Modern application design tends towards thinking of databases as an implementation detail; something that an application owns and uses for a specific task; this is in contrast to database-centric design thinking that had been prevalent before that. Paradigms like micro-services or service oriented architecture embrace the construction of large systems from several small ones, ideally with their own independent data stores. This is great for a number of reasons – firstly if you know that only one small system can make changes, then there are no “whodunit” investigations to try and understand what’s going on, and you also know that you can make changes and have a smaller surface area to ensure backwards compatibility with. Secondly, you have no technical need to make a “one size fits all” choice, but can choose based on the needs of each component. If you have a small problem space where most of the data usage is to work with 1 record at a time, perhaps a document store like MongoDb will suit you well; if you’re dealing with transient data like a shopping cart, maybe something like Redis will be a good match; if you’re dealing with a highly interconnected domain like a social network, then why not try Neo4J. However, if you’re building a component that is going to be working with rich queries and aggregations against related data, SQL is still probably a decent choice!

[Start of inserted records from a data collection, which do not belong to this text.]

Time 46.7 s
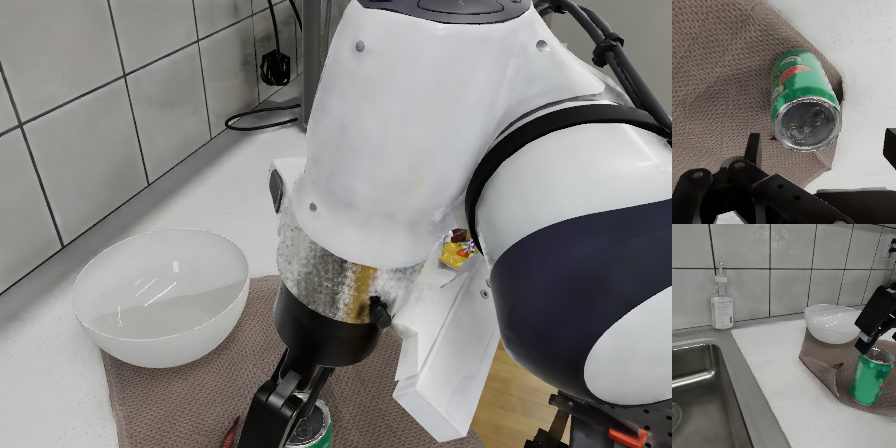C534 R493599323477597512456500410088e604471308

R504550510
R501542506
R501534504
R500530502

Another scenario I often see is where an organization has a trade-off between online and offline processing, and may be concerned about having a highly reliable and easy to maintain “source of truth”. There are many database technologies out there that perform very well in their chosen specialism, but simply are not suited to being the master source for mission critical data. Many other databases may well be technically able to do this job well, but finding people with the skills to confidently maintain these systems, or finding an adequate level of documentation is a different story. In this kind of environment it might be an avenue worth investigating to write data to multiple sources; write it to a specialized NoSQL data store for real-time performant usage, and write it to SQL in the background for disaster recovery and other operational purposes. Of course if you’re going to do this, make sure you finish the job and test restoring the other sources from the master backup source; after all it’s only a disaster recovery solution if you know for a fact the recovery works! One example of this that works really well is in a frequent read/infrequent write scenario, like a product catalogue, where you might chose to duplicate the catalogue data into a read-performant system, probably updating this store asynchronously as a background task, while maintaining an offline master store in SQL. One thing SQL really shines at is its transactional guarantees and backup/restore options, which are tried-and-tested and well known – but you also get the benefits of a secondary technology for the other use cases.

It’s important to not get too attached to a particular approach, and also not to unfairly or incorrectly stigmatize an alternative. Any potential solution is only as good as how well it fits the problem it’s being applied to, and there is no such thing as a silver bullet! Resist the temptation to always choose the shiny new thing, especially if you have a hunch on some level that it’s not going to provide all the functionality you need. Better still, find a way to break down the requirements in such a way that the best tool can be used for each job, and get the benefits from more than one technology.